In order to use the IPython cluster, using the default configuration, you are supposed to connect to the controller node via ssh and run your code from there.
|hadoop_namenode||Run the Hadoop NameNode service|
|hadoop_jobtracker||Run the Hadoop JobTracker service|
|hadoop_datanode||Act as datanode for HDFS|
|hadoop_tasktracker||Act as tasktracker node accepting jobs from the JobTracker|
Hadoop playbook will install a basic hadoop cluster using the packages available on the Hadoop website. The only supported version so far is 1.1.2 x86_64 and it works both on CentOS and Ubuntu.
You must define only one hadoop_namenode and one hadoop_jobtracker. Configuration in which both roles belong to the same machines are not tested. You can mix hadoop_datanode and hadoop_tasktracker without problems though.
A snippet of a typical configuration for an Hadoop cluster is:
[cluster/hadoop] hadoop-name_nodes=1 hadoop-jobtracker_nodes=1 hadoop-task-data_nodes=10 setup_provider=ansible_hadoop ssh_to=hadoop-name ... [setup/ansible_hadoop] hadoop-name_groups=hadoop_namenode hadoop-jobtracker_groups=hadoop_jobtracker hadoop-task-data_groups=hadoop_tasktracker,hadoop_datanode ...
|gluster_data||Run a gluster brick|
|gluster_client||Install gluster client and install a gluster filesystem on /glusterfs|
This will install a GlusterFS using all the gluster_data nodes as bricks, and any gluster_client to mount this filesystem in /glusterfs.
Setup is very basic, and by default no replicas is set.
To manage the gluster filesystem you need to connect to a gluster_data node.
|pvfs2_meta||Run the pvfs2 metadata service|
|pvfs2_data||Run the pvfs2 data node|
|pvfs2_client||configure as pvfs2 client and mount the filesystem|
The OrangeFS/PVFS2 playbook will configure a pvfs2 cluster.

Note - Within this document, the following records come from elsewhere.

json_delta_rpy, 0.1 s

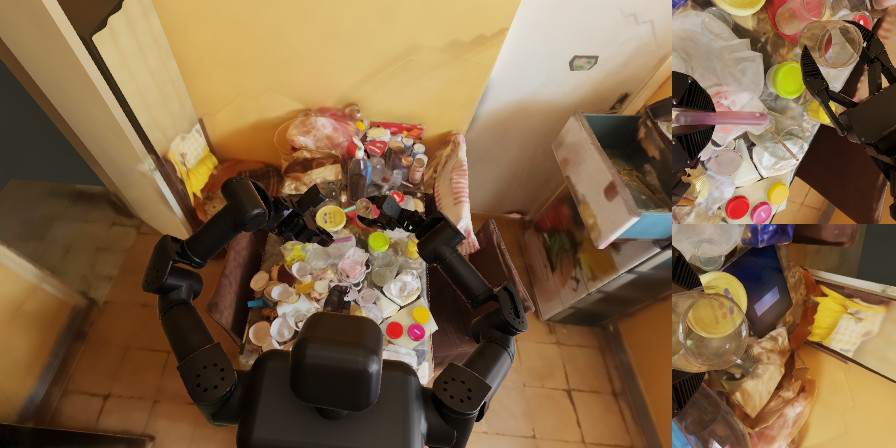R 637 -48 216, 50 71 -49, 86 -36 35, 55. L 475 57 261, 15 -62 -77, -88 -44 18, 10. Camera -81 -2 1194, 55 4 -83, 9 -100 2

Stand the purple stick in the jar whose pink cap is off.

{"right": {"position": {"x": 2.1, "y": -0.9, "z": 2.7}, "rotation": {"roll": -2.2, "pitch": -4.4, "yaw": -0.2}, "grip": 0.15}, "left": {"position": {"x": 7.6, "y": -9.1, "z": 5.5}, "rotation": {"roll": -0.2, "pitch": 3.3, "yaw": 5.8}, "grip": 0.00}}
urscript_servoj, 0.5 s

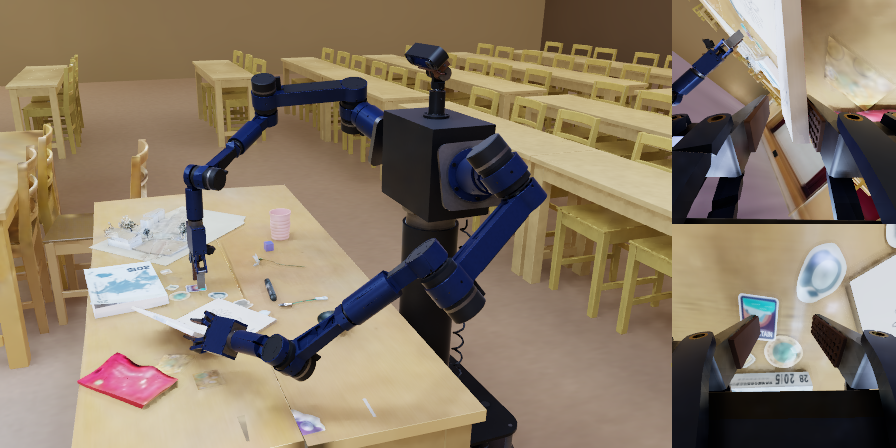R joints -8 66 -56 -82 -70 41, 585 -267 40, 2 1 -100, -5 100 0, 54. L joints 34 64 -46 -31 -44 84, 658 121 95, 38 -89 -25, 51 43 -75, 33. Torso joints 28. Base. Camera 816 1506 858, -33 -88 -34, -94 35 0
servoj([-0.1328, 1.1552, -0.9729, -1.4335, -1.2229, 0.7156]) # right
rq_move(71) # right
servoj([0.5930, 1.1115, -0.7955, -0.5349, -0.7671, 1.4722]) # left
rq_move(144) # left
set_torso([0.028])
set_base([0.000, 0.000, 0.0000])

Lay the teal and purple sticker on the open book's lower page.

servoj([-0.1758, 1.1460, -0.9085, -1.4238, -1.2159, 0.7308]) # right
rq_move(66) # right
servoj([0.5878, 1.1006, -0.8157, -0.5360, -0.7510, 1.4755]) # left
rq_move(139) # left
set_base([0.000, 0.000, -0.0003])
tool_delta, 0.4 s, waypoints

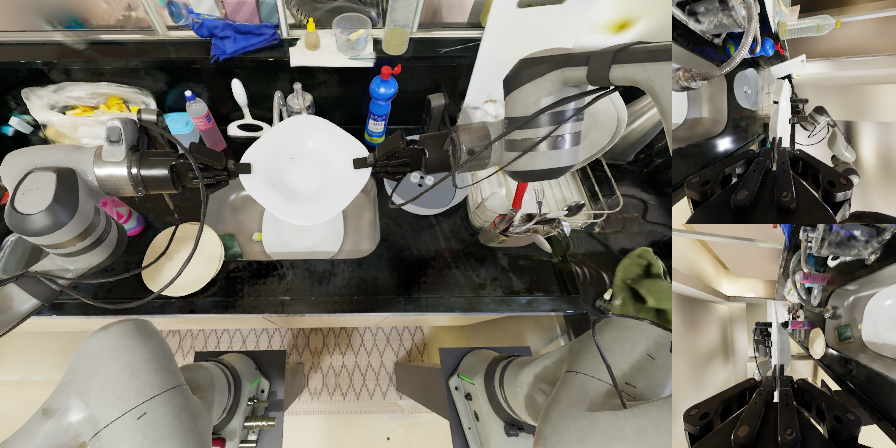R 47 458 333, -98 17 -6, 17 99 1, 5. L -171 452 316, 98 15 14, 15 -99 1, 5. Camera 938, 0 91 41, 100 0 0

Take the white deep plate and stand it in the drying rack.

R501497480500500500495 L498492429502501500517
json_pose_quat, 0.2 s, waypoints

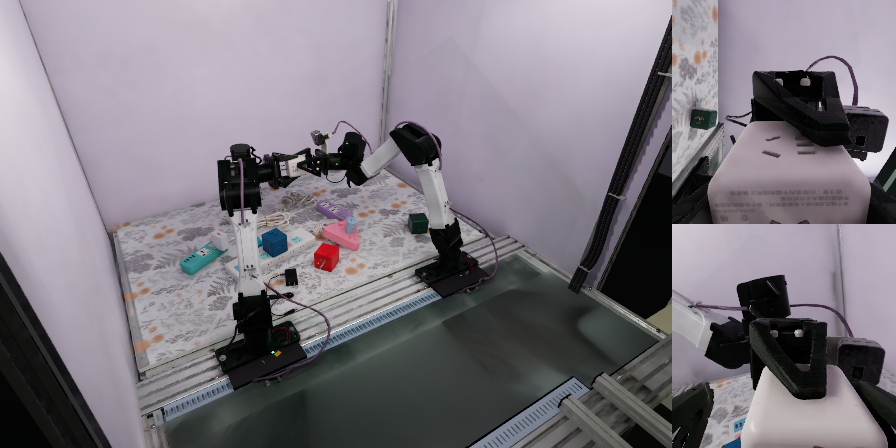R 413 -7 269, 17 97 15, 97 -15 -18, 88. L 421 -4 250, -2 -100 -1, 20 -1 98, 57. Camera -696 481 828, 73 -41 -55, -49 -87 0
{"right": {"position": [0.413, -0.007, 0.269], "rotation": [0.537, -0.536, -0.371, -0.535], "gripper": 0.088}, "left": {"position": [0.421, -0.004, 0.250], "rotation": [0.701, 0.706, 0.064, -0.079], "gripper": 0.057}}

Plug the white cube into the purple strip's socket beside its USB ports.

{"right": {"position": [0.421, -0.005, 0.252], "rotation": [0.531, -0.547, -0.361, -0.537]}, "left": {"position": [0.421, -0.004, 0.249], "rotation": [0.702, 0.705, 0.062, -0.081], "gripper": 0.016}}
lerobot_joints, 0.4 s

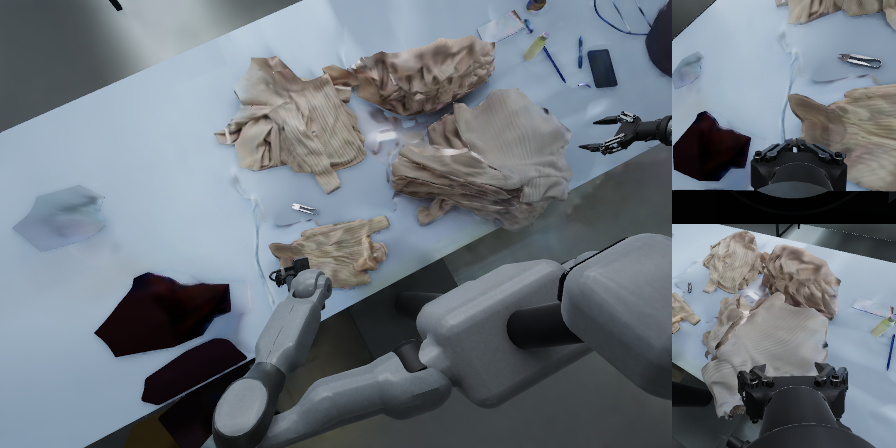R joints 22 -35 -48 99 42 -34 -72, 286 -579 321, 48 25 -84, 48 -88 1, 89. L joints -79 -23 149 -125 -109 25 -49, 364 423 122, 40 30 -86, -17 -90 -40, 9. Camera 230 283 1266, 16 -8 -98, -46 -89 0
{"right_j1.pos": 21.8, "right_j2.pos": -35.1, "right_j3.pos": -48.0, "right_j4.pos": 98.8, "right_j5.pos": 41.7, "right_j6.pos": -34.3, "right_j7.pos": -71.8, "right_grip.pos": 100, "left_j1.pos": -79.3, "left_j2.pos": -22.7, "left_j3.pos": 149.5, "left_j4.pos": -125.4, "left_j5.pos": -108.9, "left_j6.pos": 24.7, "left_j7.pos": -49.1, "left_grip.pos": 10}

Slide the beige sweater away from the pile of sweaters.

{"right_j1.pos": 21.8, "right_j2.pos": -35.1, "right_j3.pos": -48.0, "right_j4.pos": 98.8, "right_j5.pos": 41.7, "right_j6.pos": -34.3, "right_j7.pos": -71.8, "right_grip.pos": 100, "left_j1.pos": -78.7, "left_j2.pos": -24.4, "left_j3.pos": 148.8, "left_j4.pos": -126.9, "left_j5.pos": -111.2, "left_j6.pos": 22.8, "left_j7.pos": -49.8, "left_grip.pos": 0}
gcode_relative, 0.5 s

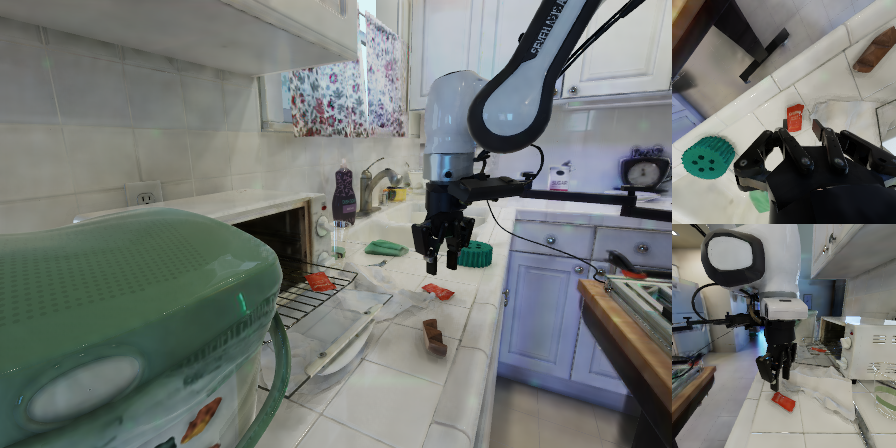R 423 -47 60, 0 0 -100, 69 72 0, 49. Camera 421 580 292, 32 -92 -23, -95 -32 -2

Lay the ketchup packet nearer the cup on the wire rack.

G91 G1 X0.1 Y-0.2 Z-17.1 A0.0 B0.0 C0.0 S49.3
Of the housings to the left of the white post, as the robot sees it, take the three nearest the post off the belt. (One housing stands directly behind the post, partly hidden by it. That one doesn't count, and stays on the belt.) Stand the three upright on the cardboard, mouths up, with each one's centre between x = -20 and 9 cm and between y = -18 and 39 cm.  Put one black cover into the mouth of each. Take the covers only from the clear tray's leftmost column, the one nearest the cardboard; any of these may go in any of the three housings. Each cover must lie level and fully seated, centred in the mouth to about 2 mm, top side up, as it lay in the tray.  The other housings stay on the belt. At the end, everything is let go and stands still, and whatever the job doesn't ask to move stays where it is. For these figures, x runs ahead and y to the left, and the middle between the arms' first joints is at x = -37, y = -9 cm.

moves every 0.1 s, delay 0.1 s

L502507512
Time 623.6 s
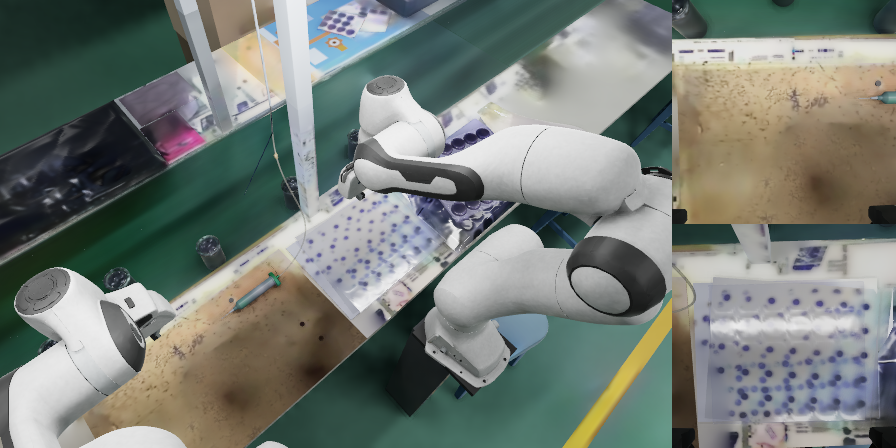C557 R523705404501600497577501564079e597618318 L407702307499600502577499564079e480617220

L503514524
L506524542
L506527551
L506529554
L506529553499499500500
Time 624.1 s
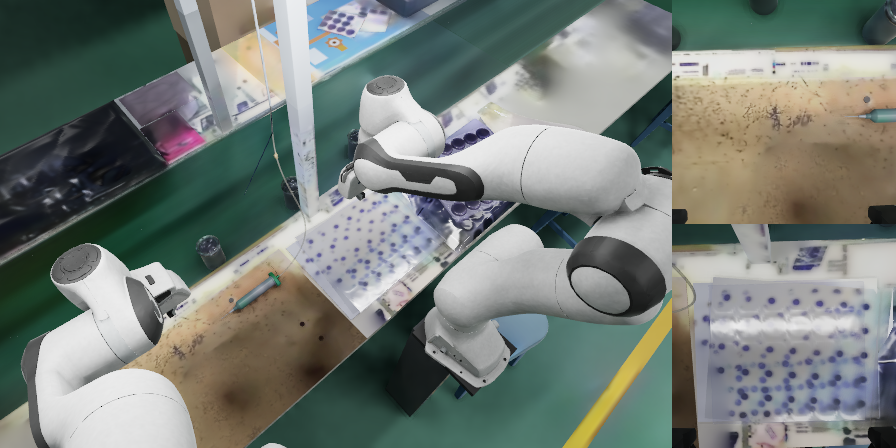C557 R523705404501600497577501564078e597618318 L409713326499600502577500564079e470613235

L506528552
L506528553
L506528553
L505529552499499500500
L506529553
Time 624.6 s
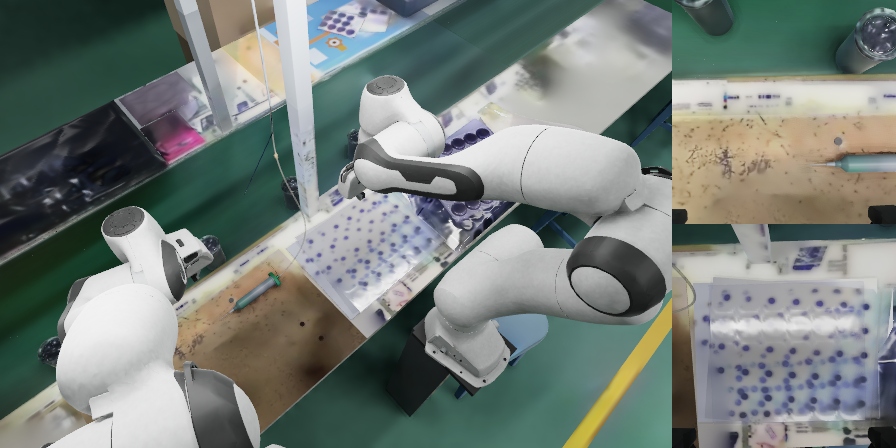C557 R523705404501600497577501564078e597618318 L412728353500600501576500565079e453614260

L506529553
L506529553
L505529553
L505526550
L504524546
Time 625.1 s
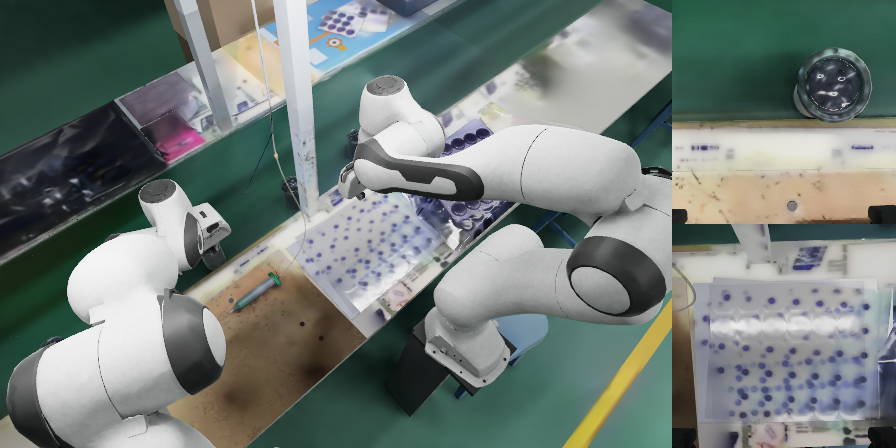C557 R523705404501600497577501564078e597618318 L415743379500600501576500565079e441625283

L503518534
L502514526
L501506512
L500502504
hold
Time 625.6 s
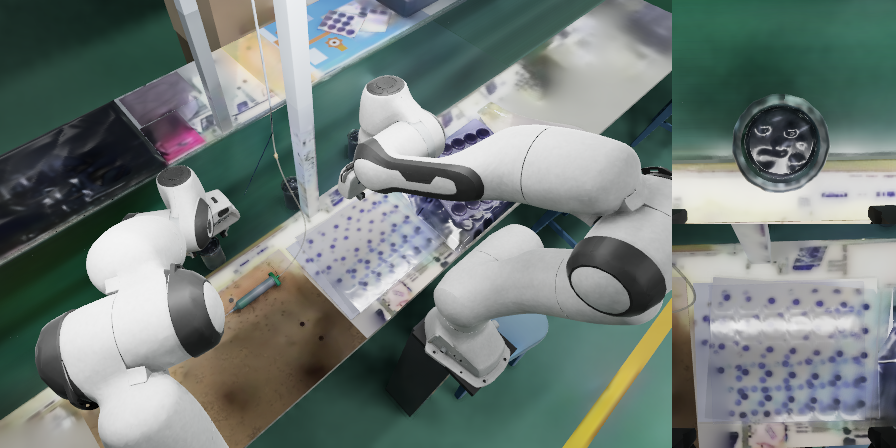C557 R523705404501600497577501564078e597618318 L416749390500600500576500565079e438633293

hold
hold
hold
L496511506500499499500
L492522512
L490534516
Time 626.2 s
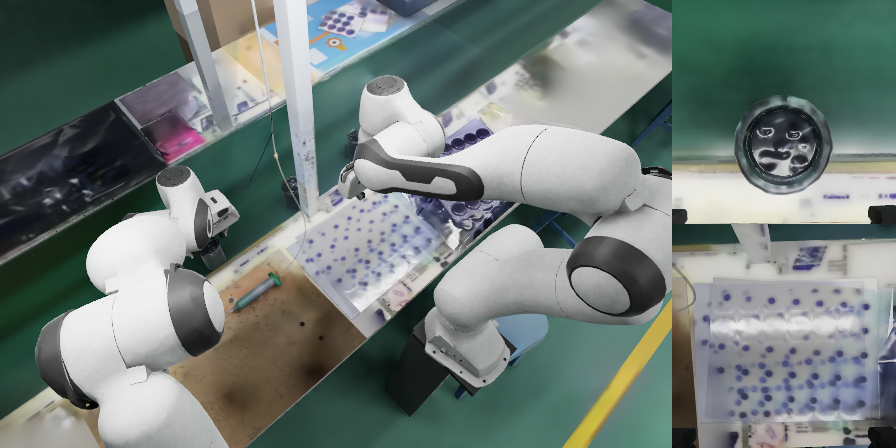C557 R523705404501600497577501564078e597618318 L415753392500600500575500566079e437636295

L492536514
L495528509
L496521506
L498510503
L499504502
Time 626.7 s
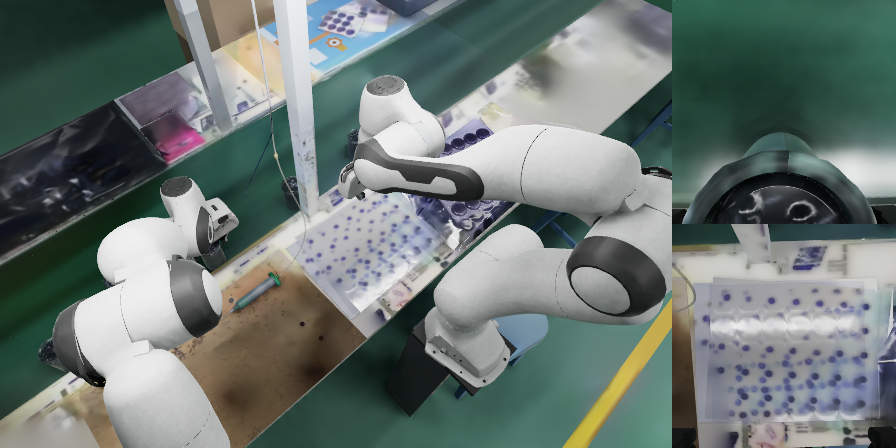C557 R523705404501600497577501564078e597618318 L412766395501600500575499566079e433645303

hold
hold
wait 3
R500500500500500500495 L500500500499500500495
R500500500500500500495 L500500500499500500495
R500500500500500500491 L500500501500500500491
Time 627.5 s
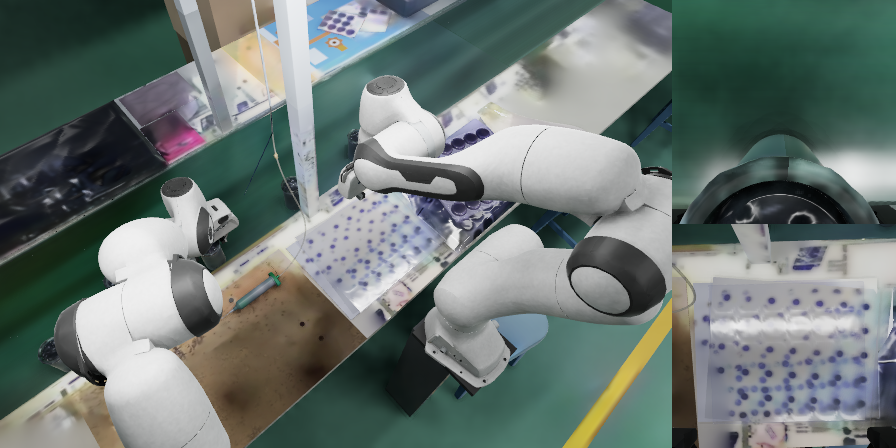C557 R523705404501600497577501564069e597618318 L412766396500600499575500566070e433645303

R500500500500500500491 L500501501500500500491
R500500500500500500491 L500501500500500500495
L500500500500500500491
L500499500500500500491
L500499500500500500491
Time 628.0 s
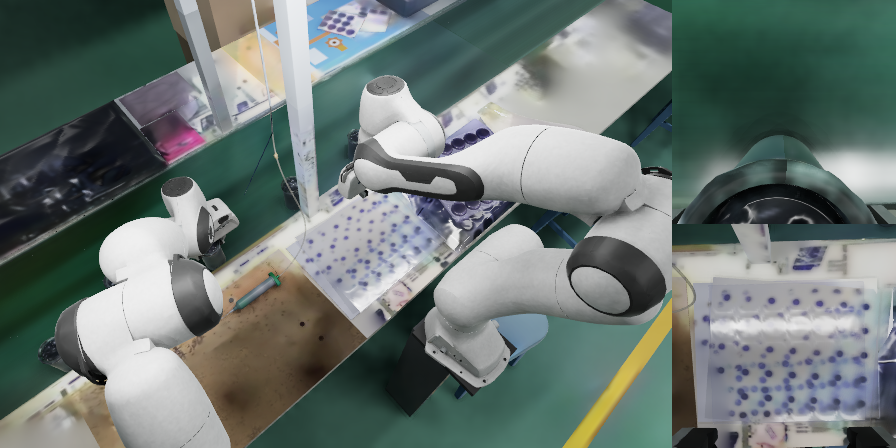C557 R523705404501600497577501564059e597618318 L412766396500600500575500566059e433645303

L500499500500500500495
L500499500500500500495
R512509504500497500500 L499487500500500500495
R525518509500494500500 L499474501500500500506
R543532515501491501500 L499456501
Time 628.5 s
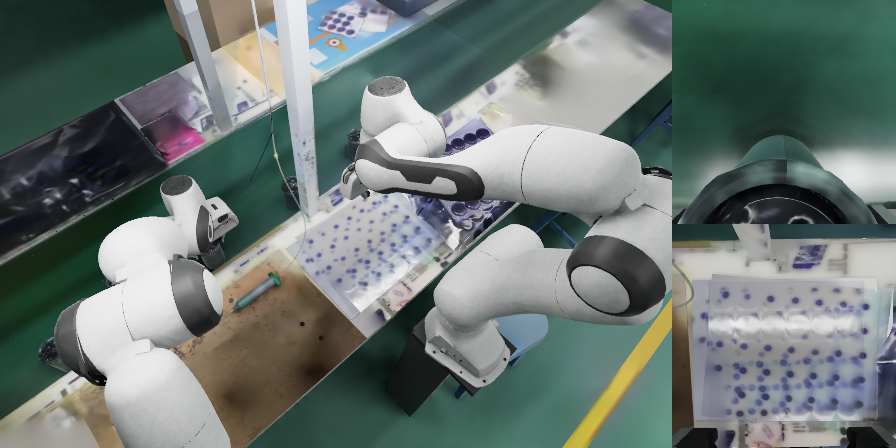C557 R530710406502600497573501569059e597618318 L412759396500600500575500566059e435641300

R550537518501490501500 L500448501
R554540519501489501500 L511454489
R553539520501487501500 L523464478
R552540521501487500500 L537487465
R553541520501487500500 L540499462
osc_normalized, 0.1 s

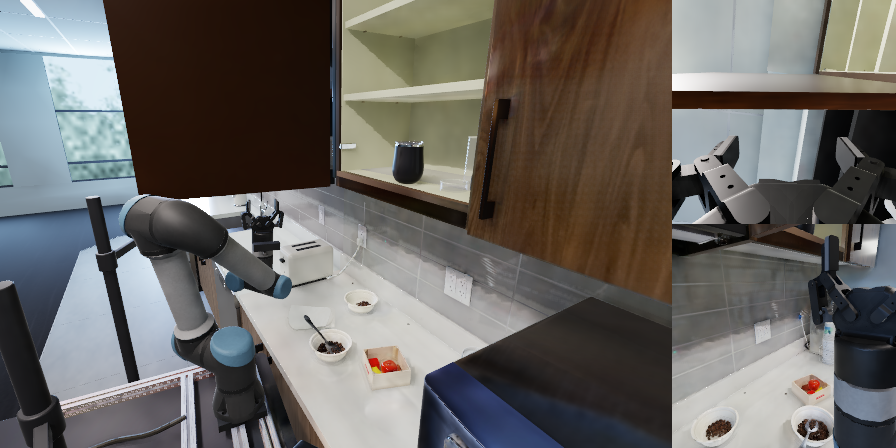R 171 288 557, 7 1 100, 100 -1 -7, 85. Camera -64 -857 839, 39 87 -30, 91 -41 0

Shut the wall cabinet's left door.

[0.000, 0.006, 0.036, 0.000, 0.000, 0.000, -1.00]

It downloads the software from the OrangeFS website, compile and install it on all the machine, and run the various server and client daemons.
In addiction, it will mount the filesystem in /pvfs2 on all the clients.
You can combine, for instance, a SLURM cluster with a PVFS2 cluster:
[cluster/slurm+pvfs2] frontend_nodes=1 compute_nodes=10 pvfs2-nodes=10 ssh_to=frontend setup_provider=ansible_slurm+pvfs2 ... [setup/ansible_slurm+pvfs2] frontend_groups=slurm_master,pvfs2_client compute_groups=slurm_clients,pvfs2_client pvfs-nodes_groups=pvfs2_meta,pvfs2_data ...
This configuration will create a SLURM cluster with 10 compute nodes, 10 data nodes and a frontend, and will mount the /pvfs2 directory from the data nodes to both the compute nodes and the frontend.